Either we can fix the system by persuading the rich and the experts to fix it, or we can give-up on fighting Goliath to finally have our cows stolen by gangs. And, while we inspect our independent navels many others will continue to toast the planet and our cows will die. We can watch from our holes. Maybe the warlords will leave us alone if we are impecuniously
Unemployment should be expected as productivity rises, so expect permanent recession and consider how we might adjust to circumstances … http://home.earthlink.net/~durable/
We are once again facing one of those rare turning points in history when dangerous challenges and limitless opportunities cry out for clear, long-term thinking. The disruptive threats now facing the planet are extraordinary: climate change, water scarcity, poverty, disease, growing income inequality, urbanization, massive economic volatility and more. Businesses cannot be asked to do the job of governments, but companies and investors will ultimately mobilize most of the capital needed to overcome the unprecedented challenges we now face.
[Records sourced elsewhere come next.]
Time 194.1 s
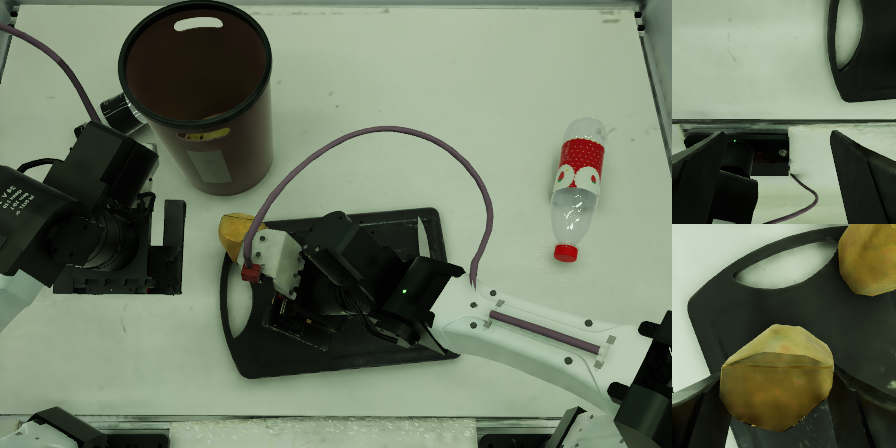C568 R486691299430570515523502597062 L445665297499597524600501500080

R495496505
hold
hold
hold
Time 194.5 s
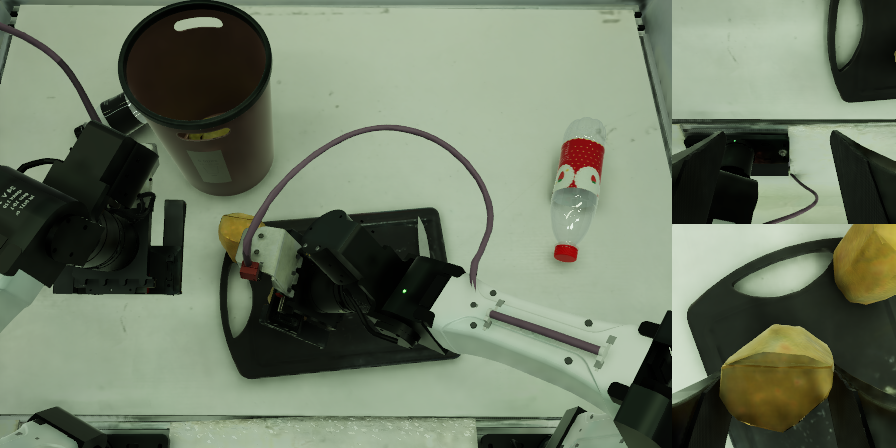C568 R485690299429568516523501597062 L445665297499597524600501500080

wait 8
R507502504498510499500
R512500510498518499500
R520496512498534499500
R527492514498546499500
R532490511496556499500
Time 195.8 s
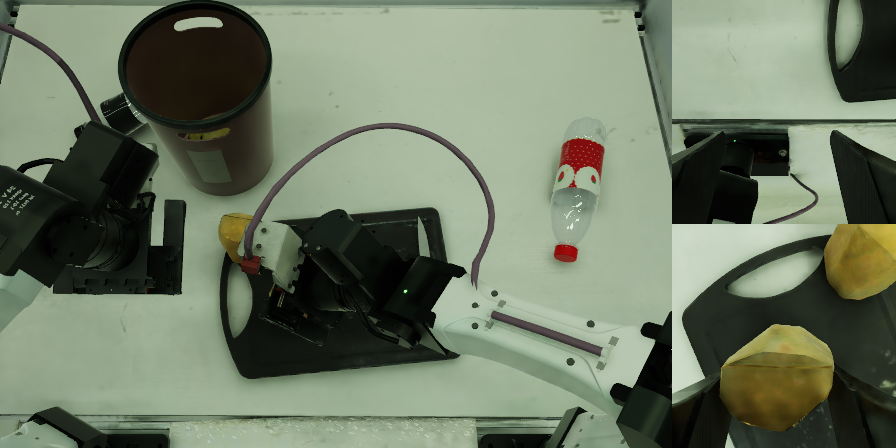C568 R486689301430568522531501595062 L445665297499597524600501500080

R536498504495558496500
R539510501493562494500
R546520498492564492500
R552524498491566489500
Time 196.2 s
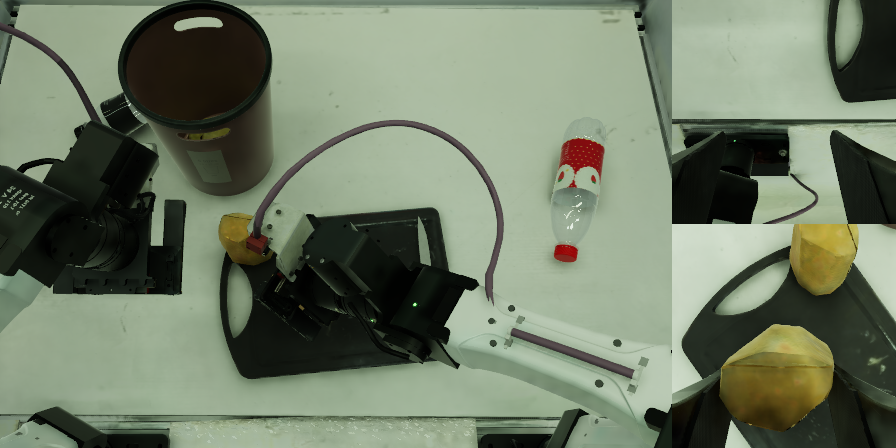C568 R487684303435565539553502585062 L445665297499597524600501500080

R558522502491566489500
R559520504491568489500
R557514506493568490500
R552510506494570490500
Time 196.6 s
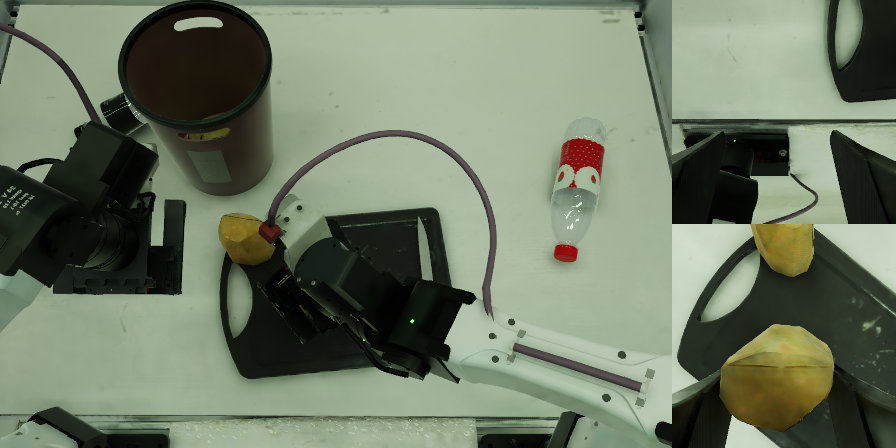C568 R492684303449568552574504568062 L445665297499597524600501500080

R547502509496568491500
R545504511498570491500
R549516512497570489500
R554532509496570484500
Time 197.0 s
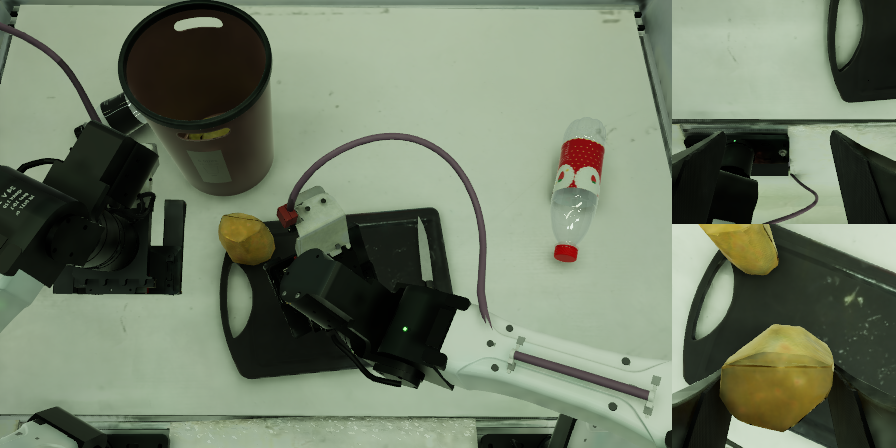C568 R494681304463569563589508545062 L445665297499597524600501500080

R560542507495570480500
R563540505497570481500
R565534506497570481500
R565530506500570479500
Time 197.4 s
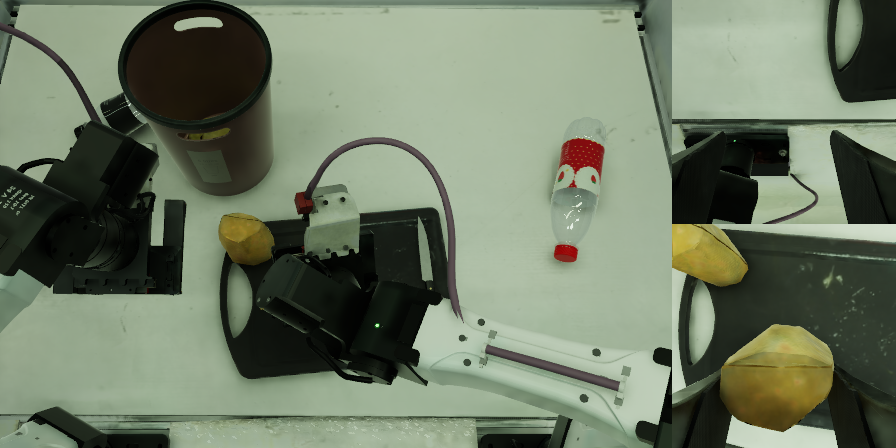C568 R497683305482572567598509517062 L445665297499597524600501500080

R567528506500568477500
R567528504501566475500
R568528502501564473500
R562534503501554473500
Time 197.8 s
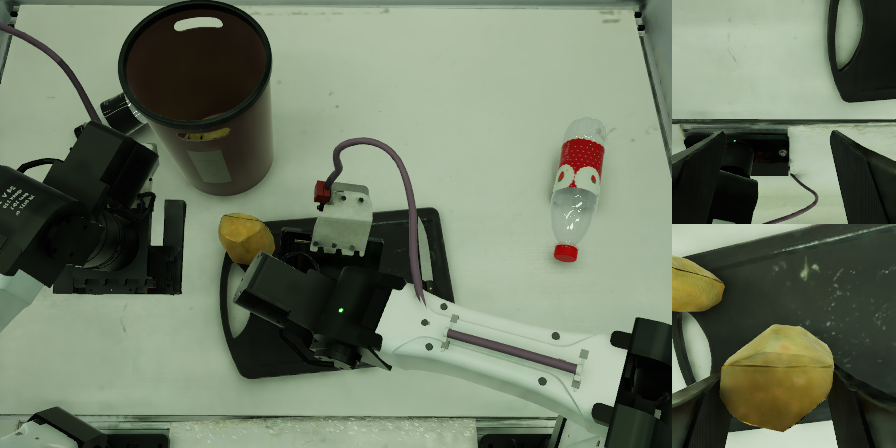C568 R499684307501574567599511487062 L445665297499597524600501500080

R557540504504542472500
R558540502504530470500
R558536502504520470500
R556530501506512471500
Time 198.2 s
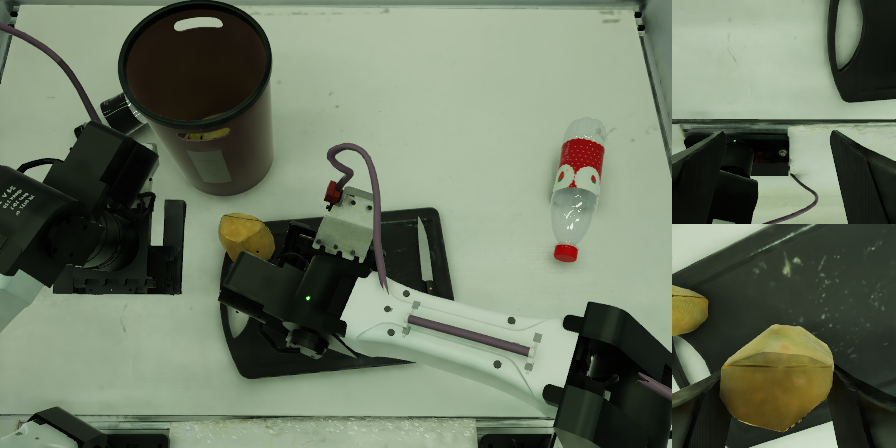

Before the crisis and since, we and others have called for a more responsible form of capitalism, what we call sustainable capitalism: a framework that seeks to maximize long-term economic value by reforming markets to address real needs while integrating environmental, social and governance (ESG) metrics throughout the decision-making process.
Such sustainable capitalism applies to the entire investment value chain-from entrepreneurial ventures to large public companies, seed-capital providers to institutional
investors, employees to CEOs, activists to policy makers. It transcends borders, industries, asset classes and stakeholders.
Those who advocate sustainable capitalism are often challenged to spell out why sustainability adds value. Yet the question that should be asked instead is: “Why does an
absence of sustainability not damage companies, investors and society at large?”Eleanor B.
Also worth listening to: | http://www.charlierose.com/view/interview/12474
There are three potentially very dangerous forms of social existence. These are: organized religion, the nation state, and the corporation. Atheism argues for the ultimate end to religion, but assume for the moment that this is not possible. By this it means churches will exist no matter what. The same is true of nations and corporations. In all three cases they need to be carefully watched and their influence checked. History is filled with the horrors meted out by all three of these social entities, and in particular when two of these go out of control and function together. However it might be going too far to argue for the complete abolition of either of these. In order to keep these in check it requires an active citizenry who are educated and not gullible to forms of persuasion. This is a tall order. LC
The ultimate end to religion for the moment and in a foreseeable future is not possible because the human nature needs the sense and purpose or goal. Something higher than our daily existence. Science will not gain the masses until it will uncover to people the global, cosmic meaning of our existence, our significance, the possibilities and the responsibility before the future generations and more – for the humankind on a big scale. For the only place (known to us) in a whole Universe where its matter is trying to get conscious of itself. I.V.